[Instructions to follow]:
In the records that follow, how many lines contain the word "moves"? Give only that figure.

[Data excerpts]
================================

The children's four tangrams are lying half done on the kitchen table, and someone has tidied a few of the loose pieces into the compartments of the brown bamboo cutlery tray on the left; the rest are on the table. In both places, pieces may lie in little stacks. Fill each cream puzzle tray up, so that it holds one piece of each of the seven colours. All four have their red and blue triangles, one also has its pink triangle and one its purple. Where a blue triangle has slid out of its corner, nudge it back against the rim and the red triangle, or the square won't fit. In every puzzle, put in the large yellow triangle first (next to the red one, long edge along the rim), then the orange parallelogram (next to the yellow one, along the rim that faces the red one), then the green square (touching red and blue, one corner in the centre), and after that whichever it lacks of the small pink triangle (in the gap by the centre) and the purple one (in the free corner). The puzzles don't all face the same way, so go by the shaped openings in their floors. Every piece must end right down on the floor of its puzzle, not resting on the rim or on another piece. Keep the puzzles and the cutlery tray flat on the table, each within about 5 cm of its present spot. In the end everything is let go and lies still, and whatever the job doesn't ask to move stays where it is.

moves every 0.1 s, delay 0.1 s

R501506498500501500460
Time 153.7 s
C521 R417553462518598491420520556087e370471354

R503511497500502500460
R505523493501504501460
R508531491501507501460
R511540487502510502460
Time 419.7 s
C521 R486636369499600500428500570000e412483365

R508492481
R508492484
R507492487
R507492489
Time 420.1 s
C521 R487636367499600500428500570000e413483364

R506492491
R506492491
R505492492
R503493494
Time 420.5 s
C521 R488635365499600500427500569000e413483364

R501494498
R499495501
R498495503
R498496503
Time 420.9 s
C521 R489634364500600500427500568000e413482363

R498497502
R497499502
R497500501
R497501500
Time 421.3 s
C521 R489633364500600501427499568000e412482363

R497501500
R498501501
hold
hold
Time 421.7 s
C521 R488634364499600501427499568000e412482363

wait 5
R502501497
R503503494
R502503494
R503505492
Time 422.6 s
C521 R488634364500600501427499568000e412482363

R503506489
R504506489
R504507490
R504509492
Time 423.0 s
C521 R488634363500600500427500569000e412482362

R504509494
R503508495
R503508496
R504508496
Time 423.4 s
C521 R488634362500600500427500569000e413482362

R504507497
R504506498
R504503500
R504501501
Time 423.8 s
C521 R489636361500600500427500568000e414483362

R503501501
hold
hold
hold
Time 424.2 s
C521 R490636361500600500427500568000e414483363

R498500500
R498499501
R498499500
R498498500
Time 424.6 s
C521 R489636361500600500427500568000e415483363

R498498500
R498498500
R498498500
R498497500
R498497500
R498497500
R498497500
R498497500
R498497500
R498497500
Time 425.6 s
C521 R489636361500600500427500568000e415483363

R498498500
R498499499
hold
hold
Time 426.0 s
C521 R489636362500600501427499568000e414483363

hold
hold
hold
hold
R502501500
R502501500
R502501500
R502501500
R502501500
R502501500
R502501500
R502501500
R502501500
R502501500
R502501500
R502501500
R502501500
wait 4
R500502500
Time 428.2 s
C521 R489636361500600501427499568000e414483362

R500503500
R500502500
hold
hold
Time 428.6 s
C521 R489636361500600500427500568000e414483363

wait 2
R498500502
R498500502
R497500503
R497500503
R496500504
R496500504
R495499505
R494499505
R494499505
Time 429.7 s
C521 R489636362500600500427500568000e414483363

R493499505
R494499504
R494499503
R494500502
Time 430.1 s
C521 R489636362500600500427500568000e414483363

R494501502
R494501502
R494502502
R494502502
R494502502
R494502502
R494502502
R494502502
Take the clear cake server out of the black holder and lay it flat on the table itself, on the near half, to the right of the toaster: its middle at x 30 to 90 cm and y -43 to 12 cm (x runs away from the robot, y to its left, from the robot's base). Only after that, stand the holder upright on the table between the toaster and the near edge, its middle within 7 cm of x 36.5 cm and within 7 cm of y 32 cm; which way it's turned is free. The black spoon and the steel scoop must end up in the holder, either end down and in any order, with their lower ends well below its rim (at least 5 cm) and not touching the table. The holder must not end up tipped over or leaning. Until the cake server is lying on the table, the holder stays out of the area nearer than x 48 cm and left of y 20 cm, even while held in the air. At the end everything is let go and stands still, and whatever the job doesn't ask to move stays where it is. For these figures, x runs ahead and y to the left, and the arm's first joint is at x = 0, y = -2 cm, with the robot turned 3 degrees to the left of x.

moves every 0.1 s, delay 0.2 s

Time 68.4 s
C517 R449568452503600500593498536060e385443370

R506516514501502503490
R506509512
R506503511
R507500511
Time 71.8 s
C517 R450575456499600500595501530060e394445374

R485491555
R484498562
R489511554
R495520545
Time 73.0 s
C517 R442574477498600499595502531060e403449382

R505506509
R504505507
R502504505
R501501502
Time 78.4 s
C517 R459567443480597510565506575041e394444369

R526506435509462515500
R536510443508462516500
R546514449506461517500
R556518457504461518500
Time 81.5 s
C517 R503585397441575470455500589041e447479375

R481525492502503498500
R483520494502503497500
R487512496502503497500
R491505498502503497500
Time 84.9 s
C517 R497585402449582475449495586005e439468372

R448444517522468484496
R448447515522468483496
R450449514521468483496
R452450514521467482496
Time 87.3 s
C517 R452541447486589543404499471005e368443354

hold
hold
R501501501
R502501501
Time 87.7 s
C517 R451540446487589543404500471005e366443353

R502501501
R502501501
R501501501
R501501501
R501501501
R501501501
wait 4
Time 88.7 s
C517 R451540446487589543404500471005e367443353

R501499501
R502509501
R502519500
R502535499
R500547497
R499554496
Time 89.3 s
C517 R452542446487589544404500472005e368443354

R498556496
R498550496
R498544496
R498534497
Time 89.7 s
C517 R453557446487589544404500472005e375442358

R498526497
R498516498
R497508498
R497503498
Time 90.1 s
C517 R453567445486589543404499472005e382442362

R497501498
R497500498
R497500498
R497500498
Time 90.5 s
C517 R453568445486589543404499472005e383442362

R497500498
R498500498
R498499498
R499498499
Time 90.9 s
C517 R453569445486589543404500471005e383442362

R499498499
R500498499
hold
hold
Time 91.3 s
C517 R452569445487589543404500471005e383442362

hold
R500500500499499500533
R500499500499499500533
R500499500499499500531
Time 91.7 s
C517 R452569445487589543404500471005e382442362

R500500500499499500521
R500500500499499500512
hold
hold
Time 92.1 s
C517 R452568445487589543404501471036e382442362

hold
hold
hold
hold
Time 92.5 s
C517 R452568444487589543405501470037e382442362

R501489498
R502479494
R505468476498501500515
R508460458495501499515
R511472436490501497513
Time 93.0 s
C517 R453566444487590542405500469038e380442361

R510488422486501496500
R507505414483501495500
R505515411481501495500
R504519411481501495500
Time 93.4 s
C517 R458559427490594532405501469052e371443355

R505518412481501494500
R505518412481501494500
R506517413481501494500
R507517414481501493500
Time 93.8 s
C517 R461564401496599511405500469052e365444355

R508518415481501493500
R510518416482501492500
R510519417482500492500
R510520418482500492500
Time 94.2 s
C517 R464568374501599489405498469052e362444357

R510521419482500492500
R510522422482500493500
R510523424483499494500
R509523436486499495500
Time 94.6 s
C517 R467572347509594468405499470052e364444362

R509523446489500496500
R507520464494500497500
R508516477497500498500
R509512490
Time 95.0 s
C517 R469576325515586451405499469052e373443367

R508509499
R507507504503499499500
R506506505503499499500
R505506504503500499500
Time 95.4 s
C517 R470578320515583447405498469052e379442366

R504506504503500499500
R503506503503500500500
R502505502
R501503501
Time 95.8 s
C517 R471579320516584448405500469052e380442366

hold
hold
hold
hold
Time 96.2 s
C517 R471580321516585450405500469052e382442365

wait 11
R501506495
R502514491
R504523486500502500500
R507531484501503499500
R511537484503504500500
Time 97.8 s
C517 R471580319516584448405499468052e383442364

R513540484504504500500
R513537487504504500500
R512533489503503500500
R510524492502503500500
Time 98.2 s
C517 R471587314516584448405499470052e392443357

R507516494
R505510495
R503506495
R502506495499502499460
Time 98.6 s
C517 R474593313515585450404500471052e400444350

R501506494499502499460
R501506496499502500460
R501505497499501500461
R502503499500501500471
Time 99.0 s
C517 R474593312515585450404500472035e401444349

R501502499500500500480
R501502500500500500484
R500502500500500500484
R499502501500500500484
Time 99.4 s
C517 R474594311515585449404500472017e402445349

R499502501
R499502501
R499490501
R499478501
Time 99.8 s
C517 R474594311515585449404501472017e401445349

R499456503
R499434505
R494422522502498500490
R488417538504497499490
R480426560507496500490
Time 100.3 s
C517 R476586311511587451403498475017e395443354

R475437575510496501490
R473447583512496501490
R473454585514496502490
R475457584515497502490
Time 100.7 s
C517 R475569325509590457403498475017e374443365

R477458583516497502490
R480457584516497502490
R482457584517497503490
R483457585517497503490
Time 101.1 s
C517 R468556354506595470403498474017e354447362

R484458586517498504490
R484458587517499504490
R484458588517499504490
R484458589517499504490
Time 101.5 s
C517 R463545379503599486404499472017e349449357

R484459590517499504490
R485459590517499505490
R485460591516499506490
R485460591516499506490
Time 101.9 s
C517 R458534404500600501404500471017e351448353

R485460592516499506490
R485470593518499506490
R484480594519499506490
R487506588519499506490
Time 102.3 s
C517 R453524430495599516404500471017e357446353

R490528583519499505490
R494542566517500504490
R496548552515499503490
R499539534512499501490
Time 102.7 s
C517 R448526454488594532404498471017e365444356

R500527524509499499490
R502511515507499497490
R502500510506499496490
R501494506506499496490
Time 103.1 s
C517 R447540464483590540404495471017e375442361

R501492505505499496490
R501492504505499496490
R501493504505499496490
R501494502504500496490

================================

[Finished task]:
2